Çok yazık oldu!
Neye kızalım bilemiyoruz. Beşiktaş'ın maç boyunca üstün oynayıp maçı kaybetmesine mi kızalım? Son dakikalarda, o ana kadar çok iyi oynamış Gökhan'ın adamını kaçırıp penaltı olmasına mı kızalım? Böylesine önemli bir maçta acemi bir Sloven hakemin verdiği penaltıya mı kızalım? Yoksa cömertçe harcanan pozisyonlarla gelmeyen Beşiktaş gollerine mi yanalım? Dedik ya dün akşam Beşiktaş adına üzülecek çok şey vardı. Dinamo Bükreş'i öyle bir büyütmüşüz ki, sanki Avrupa'nın en büyüklerinden biri. Vasat Rumen Ligi'nde her maçını kazandı diye sürekli medyada büyütülen D.Bükreş, sıradan bir takım. Hiçbir hattıyla Beşiktaş'tan üstün değil. Ama maçı kazandılar. Beşiktaş ise Avrupa'ya mucize olmazsa dün gece veda etti. Beşiktaş maç başı ve sonunda yediği iki golde de hatalıydı. Her iki golde de konsantrasyon kaybıyla kaçırılan adamlar ve gelen Bükreş golleri üzüntümüzü daha da artırıyor. Maça baktığımızda Beşiktaş iyi oynadı. İyi oynamaktan da öte rakibini baskı altında tuttu ve insiyatifi hep elinde bulundurdu.
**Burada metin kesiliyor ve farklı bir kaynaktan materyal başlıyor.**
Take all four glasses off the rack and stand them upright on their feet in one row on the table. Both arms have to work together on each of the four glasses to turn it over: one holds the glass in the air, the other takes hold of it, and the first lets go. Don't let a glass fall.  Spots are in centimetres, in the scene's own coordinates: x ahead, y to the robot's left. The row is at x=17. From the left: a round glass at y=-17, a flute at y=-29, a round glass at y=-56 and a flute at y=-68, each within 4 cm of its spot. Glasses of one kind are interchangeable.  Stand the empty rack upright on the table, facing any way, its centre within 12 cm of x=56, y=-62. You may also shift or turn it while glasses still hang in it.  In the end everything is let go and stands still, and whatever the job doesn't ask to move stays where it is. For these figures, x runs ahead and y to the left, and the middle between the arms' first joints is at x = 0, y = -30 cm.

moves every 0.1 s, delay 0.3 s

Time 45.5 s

UÇUP GİDEN HAYALLER Delgado'yu Türkiye'ye geldiğinden beri ilk defa bu kadar iyi ve istekli gördük. Ama Beşiktaş 1-1'den sonra maçı kopartmalıydı. İkinci golü bulup maçı alacağı öyle pozisyonlar yakaladı ki, harcanan bu fırsatlar futbolun evrensel lafını bir kez daha gündeme getirdi: 'Atamayana atarlar'. Gerçekten de öyle oldu. Galibiyet ha geldi ha gelecek derken pis bir top ve Gökhan'ın arkasına sızan bir Rumen, Beşiktaş'ın sonunu getirdi. Gökhan, Milli Takım'ın önemli bir oyuncusu. Dün gece de iyi oynadı ama sen iyiysen böyle hatalar yapmayacaksın. Adamını kaçırdı, ayağını rakibe soktu, rakip de kendini attı. Sloven hakem zaten çalmak için fırsat kolluyordu. Bastı penaltıyı, attı Gökhan'ı. Ondan sonra da "Ben ev sahibini kollayan bir hakem değilim" dercesine iki Rumen'i daha oyundan attı. Yandığımız, sadece hakem kararları değil, Beşiktaş'ın iyi oynadığı, rahatça alabileceği bir deplasman maçının kaybedilmesi ve uçup giden Avrupa hayalleri.